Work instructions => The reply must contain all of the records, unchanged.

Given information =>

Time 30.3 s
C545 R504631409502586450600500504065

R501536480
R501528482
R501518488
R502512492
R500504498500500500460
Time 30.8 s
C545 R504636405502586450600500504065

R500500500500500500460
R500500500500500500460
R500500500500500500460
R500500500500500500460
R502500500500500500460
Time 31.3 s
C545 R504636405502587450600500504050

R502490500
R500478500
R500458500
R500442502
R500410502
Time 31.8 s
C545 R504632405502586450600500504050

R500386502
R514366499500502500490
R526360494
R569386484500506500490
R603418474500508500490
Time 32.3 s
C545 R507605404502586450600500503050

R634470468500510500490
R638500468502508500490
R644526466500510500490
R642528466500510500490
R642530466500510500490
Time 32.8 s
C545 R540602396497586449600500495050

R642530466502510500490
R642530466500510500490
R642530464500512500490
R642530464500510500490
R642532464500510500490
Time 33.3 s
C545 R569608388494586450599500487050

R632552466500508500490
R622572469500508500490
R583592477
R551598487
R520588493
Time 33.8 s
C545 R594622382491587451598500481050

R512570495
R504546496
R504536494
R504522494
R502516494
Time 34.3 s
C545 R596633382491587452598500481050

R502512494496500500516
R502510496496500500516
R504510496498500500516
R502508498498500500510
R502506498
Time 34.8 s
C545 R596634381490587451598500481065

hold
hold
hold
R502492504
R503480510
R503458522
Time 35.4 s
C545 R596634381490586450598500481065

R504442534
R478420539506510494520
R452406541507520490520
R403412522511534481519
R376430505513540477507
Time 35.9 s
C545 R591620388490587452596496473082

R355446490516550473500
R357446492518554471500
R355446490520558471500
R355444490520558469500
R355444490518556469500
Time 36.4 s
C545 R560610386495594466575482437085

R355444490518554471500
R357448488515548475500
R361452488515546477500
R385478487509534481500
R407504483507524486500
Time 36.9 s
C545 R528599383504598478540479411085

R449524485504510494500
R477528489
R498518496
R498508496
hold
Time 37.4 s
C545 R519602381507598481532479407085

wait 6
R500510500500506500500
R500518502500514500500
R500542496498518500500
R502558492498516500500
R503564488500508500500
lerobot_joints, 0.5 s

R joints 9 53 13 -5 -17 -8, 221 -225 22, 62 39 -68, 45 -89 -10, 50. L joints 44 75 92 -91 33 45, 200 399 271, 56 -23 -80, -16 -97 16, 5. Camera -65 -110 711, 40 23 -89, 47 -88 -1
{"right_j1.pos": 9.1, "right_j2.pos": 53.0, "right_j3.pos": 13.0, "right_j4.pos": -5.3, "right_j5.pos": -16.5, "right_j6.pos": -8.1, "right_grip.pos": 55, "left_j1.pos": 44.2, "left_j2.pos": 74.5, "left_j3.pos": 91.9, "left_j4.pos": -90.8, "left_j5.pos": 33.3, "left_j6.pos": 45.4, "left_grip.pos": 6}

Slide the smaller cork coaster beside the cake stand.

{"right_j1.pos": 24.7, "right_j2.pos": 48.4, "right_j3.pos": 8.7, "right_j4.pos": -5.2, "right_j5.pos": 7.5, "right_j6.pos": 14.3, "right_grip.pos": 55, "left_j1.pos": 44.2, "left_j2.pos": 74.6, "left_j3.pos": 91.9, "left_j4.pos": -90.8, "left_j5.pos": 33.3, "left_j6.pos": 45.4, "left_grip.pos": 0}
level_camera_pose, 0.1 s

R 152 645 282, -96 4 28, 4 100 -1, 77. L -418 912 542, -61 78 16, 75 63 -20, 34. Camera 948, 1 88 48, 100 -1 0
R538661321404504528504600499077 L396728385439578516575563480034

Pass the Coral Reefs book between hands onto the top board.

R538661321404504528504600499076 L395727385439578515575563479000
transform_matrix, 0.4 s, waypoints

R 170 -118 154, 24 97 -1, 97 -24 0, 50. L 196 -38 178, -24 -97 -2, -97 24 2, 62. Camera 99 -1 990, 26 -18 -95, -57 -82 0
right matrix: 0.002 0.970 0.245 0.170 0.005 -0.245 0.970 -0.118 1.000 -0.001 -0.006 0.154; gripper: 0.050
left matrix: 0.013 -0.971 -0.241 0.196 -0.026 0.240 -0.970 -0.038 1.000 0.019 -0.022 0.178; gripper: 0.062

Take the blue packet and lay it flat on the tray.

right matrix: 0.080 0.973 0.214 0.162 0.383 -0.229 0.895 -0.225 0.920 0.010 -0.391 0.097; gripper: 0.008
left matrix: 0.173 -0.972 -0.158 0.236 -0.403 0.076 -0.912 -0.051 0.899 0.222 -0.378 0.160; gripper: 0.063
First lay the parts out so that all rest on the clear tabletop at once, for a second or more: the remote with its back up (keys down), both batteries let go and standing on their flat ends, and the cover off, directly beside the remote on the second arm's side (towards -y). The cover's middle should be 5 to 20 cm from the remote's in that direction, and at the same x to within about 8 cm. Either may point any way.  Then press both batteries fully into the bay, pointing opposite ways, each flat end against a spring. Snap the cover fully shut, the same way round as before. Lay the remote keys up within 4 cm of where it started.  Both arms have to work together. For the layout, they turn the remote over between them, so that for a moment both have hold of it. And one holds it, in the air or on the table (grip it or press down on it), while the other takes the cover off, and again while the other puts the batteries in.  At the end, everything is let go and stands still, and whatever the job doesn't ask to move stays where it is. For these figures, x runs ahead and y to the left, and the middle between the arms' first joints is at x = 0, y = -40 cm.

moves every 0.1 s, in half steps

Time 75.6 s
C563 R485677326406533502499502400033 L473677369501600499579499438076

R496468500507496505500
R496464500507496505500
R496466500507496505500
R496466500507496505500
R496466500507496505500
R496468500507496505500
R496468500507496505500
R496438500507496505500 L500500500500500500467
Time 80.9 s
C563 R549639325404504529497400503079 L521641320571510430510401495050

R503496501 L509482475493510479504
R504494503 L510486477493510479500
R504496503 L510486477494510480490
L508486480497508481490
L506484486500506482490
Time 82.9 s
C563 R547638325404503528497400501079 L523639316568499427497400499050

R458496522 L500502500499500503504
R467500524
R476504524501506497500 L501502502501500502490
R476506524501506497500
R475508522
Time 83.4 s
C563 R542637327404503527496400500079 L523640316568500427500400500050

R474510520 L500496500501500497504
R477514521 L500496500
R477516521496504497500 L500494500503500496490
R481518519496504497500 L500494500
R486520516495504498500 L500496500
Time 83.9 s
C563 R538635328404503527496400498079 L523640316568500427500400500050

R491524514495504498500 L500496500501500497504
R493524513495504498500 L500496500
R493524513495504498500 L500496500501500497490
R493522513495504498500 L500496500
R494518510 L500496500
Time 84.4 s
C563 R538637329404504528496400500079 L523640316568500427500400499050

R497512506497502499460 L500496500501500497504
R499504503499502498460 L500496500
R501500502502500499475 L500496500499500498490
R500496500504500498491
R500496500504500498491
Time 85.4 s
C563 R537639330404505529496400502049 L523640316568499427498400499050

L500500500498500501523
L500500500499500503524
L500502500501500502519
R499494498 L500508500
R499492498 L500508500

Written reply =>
Time 30.3 s
C545 R504631409502586450600500504065

R501536480
R501528482
R501518488
R502512492
R500504498500500500460
Time 30.8 s
C545 R504636405502586450600500504065

R500500500500500500460
R500500500500500500460
R500500500500500500460
R500500500500500500460
R502500500500500500460
Time 31.3 s
C545 R504636405502587450600500504050

R502490500
R500478500
R500458500
R500442502
R500410502
Time 31.8 s
C545 R504632405502586450600500504050

R500386502
R514366499500502500490
R526360494
R569386484500506500490
R603418474500508500490
Time 32.3 s
C545 R507605404502586450600500503050

R634470468500510500490
R638500468502508500490
R644526466500510500490
R642528466500510500490
R642530466500510500490
Time 32.8 s
C545 R540602396497586449600500495050

R642530466502510500490
R642530466500510500490
R642530464500512500490
R642530464500510500490
R642532464500510500490
Time 33.3 s
C545 R569608388494586450599500487050

R632552466500508500490
R622572469500508500490
R583592477
R551598487
R520588493
Time 33.8 s
C545 R594622382491587451598500481050

R512570495
R504546496
R504536494
R504522494
R502516494
Time 34.3 s
C545 R596633382491587452598500481050

R502512494496500500516
R502510496496500500516
R504510496498500500516
R502508498498500500510
R502506498
Time 34.8 s
C545 R596634381490587451598500481065

hold
hold
hold
R502492504
R503480510
R503458522
Time 35.4 s
C545 R596634381490586450598500481065

R504442534
R478420539506510494520
R452406541507520490520
R403412522511534481519
R376430505513540477507
Time 35.9 s
C545 R591620388490587452596496473082

R355446490516550473500
R357446492518554471500
R355446490520558471500
R355444490520558469500
R355444490518556469500
Time 36.4 s
C545 R560610386495594466575482437085

R355444490518554471500
R357448488515548475500
R361452488515546477500
R385478487509534481500
R407504483507524486500
Time 36.9 s
C545 R528599383504598478540479411085

R449524485504510494500
R477528489
R498518496
R498508496
hold
Time 37.4 s
C545 R519602381507598481532479407085

wait 6
R500510500500506500500
R500518502500514500500
R500542496498518500500
R502558492498516500500
R503564488500508500500
lerobot_joints, 0.5 s

R joints 9 53 13 -5 -17 -8, 221 -225 22, 62 39 -68, 45 -89 -10, 50. L joints 44 75 92 -91 33 45, 200 399 271, 56 -23 -80, -16 -97 16, 5. Camera -65 -110 711, 40 23 -89, 47 -88 -1
{"right_j1.pos": 9.1, "right_j2.pos": 53.0, "right_j3.pos": 13.0, "right_j4.pos": -5.3, "right_j5.pos": -16.5, "right_j6.pos": -8.1, "right_grip.pos": 55, "left_j1.pos": 44.2, "left_j2.pos": 74.5, "left_j3.pos": 91.9, "left_j4.pos": -90.8, "left_j5.pos": 33.3, "left_j6.pos": 45.4, "left_grip.pos": 6}

Slide the smaller cork coaster beside the cake stand.

{"right_j1.pos": 24.7, "right_j2.pos": 48.4, "right_j3.pos": 8.7, "right_j4.pos": -5.2, "right_j5.pos": 7.5, "right_j6.pos": 14.3, "right_grip.pos": 55, "left_j1.pos": 44.2, "left_j2.pos": 74.6, "left_j3.pos": 91.9, "left_j4.pos": -90.8, "left_j5.pos": 33.3, "left_j6.pos": 45.4, "left_grip.pos": 0}
level_camera_pose, 0.1 s

R 152 645 282, -96 4 28, 4 100 -1, 77. L -418 912 542, -61 78 16, 75 63 -20, 34. Camera 948, 1 88 48, 100 -1 0
R538661321404504528504600499077 L396728385439578516575563480034

Pass the Coral Reefs book between hands onto the top board.

R538661321404504528504600499076 L395727385439578515575563479000
transform_matrix, 0.4 s, waypoints

R 170 -118 154, 24 97 -1, 97 -24 0, 50. L 196 -38 178, -24 -97 -2, -97 24 2, 62. Camera 99 -1 990, 26 -18 -95, -57 -82 0
right matrix: 0.002 0.970 0.245 0.170 0.005 -0.245 0.970 -0.118 1.000 -0.001 -0.006 0.154; gripper: 0.050
left matrix: 0.013 -0.971 -0.241 0.196 -0.026 0.240 -0.970 -0.038 1.000 0.019 -0.022 0.178; gripper: 0.062

Take the blue packet and lay it flat on the tray.

right matrix: 0.080 0.973 0.214 0.162 0.383 -0.229 0.895 -0.225 0.920 0.010 -0.391 0.097; gripper: 0.008
left matrix: 0.173 -0.972 -0.158 0.236 -0.403 0.076 -0.912 -0.051 0.899 0.222 -0.378 0.160; gripper: 0.063
First lay the parts out so that all rest on the clear tabletop at once, for a second or more: the remote with its back up (keys down), both batteries let go and standing on their flat ends, and the cover off, directly beside the remote on the second arm's side (towards -y). The cover's middle should be 5 to 20 cm from the remote's in that direction, and at the same x to within about 8 cm. Either may point any way.  Then press both batteries fully into the bay, pointing opposite ways, each flat end against a spring. Snap the cover fully shut, the same way round as before. Lay the remote keys up within 4 cm of where it started.  Both arms have to work together. For the layout, they turn the remote over between them, so that for a moment both have hold of it. And one holds it, in the air or on the table (grip it or press down on it), while the other takes the cover off, and again while the other puts the batteries in.  At the end, everything is let go and stands still, and whatever the job doesn't ask to move stays where it is. For these figures, x runs ahead and y to the left, and the middle between the arms' first joints is at x = 0, y = -40 cm.

moves every 0.1 s, in half steps

Time 75.6 s
C563 R485677326406533502499502400033 L473677369501600499579499438076

R496468500507496505500
R496464500507496505500
R496466500507496505500
R496466500507496505500
R496466500507496505500
R496468500507496505500
R496468500507496505500
R496438500507496505500 L500500500500500500467
Time 80.9 s
C563 R549639325404504529497400503079 L521641320571510430510401495050

R503496501 L509482475493510479504
R504494503 L510486477493510479500
R504496503 L510486477494510480490
L508486480497508481490
L506484486500506482490
Time 82.9 s
C563 R547638325404503528497400501079 L523639316568499427497400499050

R458496522 L500502500499500503504
R467500524
R476504524501506497500 L501502502501500502490
R476506524501506497500
R475508522
Time 83.4 s
C563 R542637327404503527496400500079 L523640316568500427500400500050

R474510520 L500496500501500497504
R477514521 L500496500
R477516521496504497500 L500494500503500496490
R481518519496504497500 L500494500
R486520516495504498500 L500496500
Time 83.9 s
C563 R538635328404503527496400498079 L523640316568500427500400500050

R491524514495504498500 L500496500501500497504
R493524513495504498500 L500496500
R493524513495504498500 L500496500501500497490
R493522513495504498500 L500496500
R494518510 L500496500
Time 84.4 s
C563 R538637329404504528496400500079 L523640316568500427500400499050

R497512506497502499460 L500496500501500497504
R499504503499502498460 L500496500
R501500502502500499475 L500496500499500498490
R500496500504500498491
R500496500504500498491
Time 85.4 s
C563 R537639330404505529496400502049 L523640316568499427498400499050

L500500500498500501523
L500500500499500503524
L500502500501500502519
R499494498 L500508500
R499492498 L500508500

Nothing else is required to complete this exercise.